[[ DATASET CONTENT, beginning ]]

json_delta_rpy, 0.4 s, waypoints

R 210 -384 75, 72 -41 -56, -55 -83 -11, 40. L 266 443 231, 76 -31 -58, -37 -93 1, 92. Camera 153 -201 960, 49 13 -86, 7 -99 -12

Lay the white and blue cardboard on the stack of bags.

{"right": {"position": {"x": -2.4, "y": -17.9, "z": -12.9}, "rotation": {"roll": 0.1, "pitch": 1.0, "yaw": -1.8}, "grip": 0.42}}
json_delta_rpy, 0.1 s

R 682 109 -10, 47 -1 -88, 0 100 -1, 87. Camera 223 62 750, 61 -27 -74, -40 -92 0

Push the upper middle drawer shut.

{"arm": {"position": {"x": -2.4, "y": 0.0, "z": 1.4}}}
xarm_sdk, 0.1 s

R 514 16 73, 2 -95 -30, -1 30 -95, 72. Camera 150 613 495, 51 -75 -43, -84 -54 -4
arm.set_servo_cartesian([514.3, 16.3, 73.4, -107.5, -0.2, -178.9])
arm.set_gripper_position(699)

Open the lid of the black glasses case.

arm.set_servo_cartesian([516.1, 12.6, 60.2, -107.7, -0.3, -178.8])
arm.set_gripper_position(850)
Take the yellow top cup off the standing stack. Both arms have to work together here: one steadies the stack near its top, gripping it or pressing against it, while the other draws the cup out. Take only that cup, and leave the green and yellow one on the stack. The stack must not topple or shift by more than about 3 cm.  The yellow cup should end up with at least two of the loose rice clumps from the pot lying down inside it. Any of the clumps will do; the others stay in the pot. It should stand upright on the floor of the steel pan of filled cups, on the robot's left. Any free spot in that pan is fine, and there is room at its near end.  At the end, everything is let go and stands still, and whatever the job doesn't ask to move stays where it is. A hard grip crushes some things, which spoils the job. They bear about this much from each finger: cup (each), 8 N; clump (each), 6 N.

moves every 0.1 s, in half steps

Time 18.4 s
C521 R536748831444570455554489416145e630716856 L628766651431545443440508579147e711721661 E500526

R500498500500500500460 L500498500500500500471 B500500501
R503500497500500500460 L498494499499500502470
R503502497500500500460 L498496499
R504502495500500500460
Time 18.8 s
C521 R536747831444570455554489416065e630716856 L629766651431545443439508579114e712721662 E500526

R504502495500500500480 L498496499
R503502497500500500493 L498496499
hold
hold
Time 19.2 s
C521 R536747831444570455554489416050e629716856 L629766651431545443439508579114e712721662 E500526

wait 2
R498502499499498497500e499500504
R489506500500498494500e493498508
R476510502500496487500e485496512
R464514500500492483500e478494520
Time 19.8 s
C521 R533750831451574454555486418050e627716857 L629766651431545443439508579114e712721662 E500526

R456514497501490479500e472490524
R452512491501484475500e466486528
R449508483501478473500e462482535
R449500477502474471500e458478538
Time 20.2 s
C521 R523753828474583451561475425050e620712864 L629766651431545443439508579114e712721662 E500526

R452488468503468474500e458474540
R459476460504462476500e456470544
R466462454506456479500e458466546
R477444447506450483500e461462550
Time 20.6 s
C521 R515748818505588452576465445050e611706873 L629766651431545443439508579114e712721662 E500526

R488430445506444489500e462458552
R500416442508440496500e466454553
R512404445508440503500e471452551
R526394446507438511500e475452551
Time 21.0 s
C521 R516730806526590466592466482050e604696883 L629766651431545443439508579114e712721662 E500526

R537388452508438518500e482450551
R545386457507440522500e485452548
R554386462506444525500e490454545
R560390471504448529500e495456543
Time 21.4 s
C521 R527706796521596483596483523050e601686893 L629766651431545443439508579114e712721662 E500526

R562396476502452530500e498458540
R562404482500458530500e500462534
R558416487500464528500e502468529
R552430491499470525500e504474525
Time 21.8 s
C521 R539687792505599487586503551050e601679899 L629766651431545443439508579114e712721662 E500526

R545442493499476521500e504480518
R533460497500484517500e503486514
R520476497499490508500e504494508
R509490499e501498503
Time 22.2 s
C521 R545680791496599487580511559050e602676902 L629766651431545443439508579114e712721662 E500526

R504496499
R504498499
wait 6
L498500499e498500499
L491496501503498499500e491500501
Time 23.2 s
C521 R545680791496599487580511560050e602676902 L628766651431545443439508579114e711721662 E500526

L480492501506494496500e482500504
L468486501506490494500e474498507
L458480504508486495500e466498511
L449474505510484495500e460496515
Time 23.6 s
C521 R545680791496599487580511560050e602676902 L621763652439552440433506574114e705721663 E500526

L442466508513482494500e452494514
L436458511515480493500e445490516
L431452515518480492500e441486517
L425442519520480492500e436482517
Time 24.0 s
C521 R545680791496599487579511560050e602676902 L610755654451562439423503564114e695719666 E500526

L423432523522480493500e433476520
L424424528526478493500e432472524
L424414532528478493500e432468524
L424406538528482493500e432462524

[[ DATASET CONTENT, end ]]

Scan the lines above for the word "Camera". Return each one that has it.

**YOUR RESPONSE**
R 210 -384 75, 72 -41 -56, -55 -83 -11, 40. L 266 443 231, 76 -31 -58, -37 -93 1, 92. Camera 153 -201 960, 49 13 -86, 7 -99 -12
R 682 109 -10, 47 -1 -88, 0 100 -1, 87. Camera 223 62 750, 61 -27 -74, -40 -92 0
R 514 16 73, 2 -95 -30, -1 30 -95, 72. Camera 150 613 495, 51 -75 -43, -84 -54 -4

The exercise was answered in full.